Few areas of business escaped the chaos of the pandemic – and the finance function was no exception. The first national lockdown saw finance functions rapidly shift operations to remote working, with cash management and cash forecasting prioritised to ensure smooth operations in a time of crisis.
Now, with business confidence on the up and investment returning, CFOs are taking stock of the changes made to the finance function in a time of emergency, looking at whether those reforms can be retained and how efficiencies can be increased as the COVID-19 restrictions end.
What is clear is that the speed of transformation is unlikely to abate. “It is unlikely that any finance function will wholly go back to its former ways of working,” says Simon Hunt, Audit Partner and COO of PwC’s UK audit business. “Changes for individual financial functions depend on their starting point, their journey through the pandemic and where the wider organisation is in terms of its position post-pandemic. There's going to be a variety of different solutions and models that will evolve.”
Although considered slow adopters of newer technologies compared with other professions, finance teams were already stepping up the adoption of digital technology before the pandemic. The difference now is that digital transformation is no longer an option, but a necessity; the pandemic has accelerated the digital journey and given finance leaders confidence that the model can work.
“The pandemic shone a light on how reliant some organisations are on manual processes, as well as on key people in finance functions,” says Ian McBane, a partner at BDO.
While remote working became the default during the pandemic, the lifting of restrictions has seen many organisations – which adapted impressively quickly – offer finance teams remote or hybrid working options. To ensure long-term success in such ways of working, technology is critical – as well as people with the right skills, such as analysis and digital capabilities.
PwC’s COVID-19 Impact Survey found that greater use of collaborative technologies will remain, such as the video conferencing and cloud-based software tools that enabled finance teams to respond quickly to increased demands for analytic support around scenario planning, cash-flow forecasting and supply chain management during the pandemic.
In the past few decades, many finance functions have shifted to a hub model, with more international businesses moving to more geographically dispersed models, including offshoring, for cost-efficiency reasons. CFOs will currently be questioning whether those previous models are fit for purpose now, with the pros and cons of different models being more sharply articulated by the pandemic.
“There is the resilience question,” Hunt says. “But you’ve also got a concentration question, which perhaps has been highlighted by pandemic risk. That can be dealt with by building resilience – making sure your teams can work in a variety of different ways. Or you can look at whether the function is too concentrated.”
He says that the pandemic has given finance leaders confidence in their ability to work in more geographically diverse and virtual ways – but that will depend on the organisation’s starting point.
Labour shortages also mean some form of flexible working is likely to remain for the near future. CFOs rate labour shortages as the greatest risk to business, according to Deloitte’s UK CFO survey Q4 2021. Finance functions are also evolving and adapting to the new climate.

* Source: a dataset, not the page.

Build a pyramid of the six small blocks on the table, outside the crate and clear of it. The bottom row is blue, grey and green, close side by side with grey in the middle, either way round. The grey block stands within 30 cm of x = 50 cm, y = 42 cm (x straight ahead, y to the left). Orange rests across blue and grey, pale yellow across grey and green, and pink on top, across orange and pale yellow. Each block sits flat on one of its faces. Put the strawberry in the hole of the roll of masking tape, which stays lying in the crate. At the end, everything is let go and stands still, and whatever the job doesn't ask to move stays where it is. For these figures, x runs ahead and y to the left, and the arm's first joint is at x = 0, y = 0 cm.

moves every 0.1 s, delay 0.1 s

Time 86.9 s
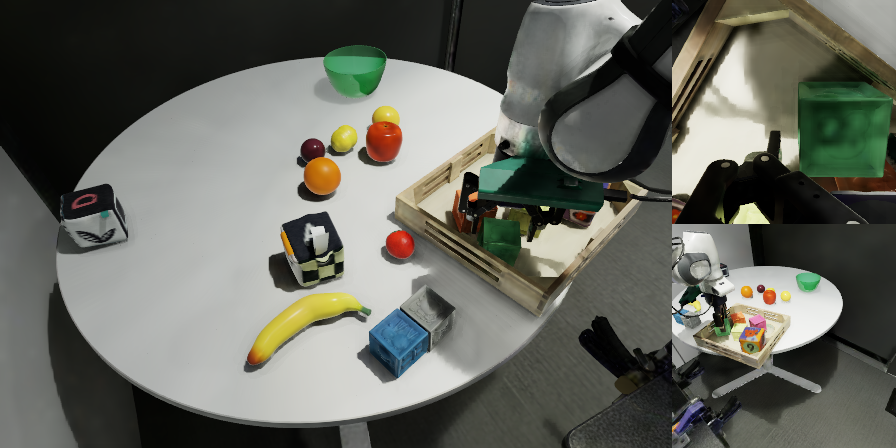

Although almost half of the CFOs surveyed by Deloitte (46%) said that their businesses have faced significant or severe recruitment difficulties in the three months to December 2021, things are expected to improve in 2022. For now, though, employees hold all the cards, so business leaders need to retain some level of workplace flexibility.
Transformation, both digital and in terms of upskilling, will continue to flourish in the finance function post-COVID because finance leaders are focused on expansion, too, with a record 37% rating an increase in capital investment as a strong priority for their business in the next 12 months. An overwhelming majority of CFOs (94%) expect to invest more in digital technology, such as software, IT and the application of AI, with 77% investing in workforce skills, such as retraining and upskilling, over the next three years, compared with the years before the pandemic. Recruiting and upskilling for digital, cyber and analytical skills is also an aspect that is here to stay.
“More and more is landing on the CFO’s desk that is about reskilling and repositioning finance roles – whether it’s driving responsibility for people or culture, breaking down silos or environmental, social and governance. I don’t necessarily see finance teams shrinking, but people are doing more strategic and analytical work,” BDO’s McBane says.
What is benefiting the finance function and CFOs right now is the acknowledgment of the value of the function and how crucial it was in keeping businesses afloat during the pandemic. That will serve CFOs well as they adjust, adapt and invest in their finance teams.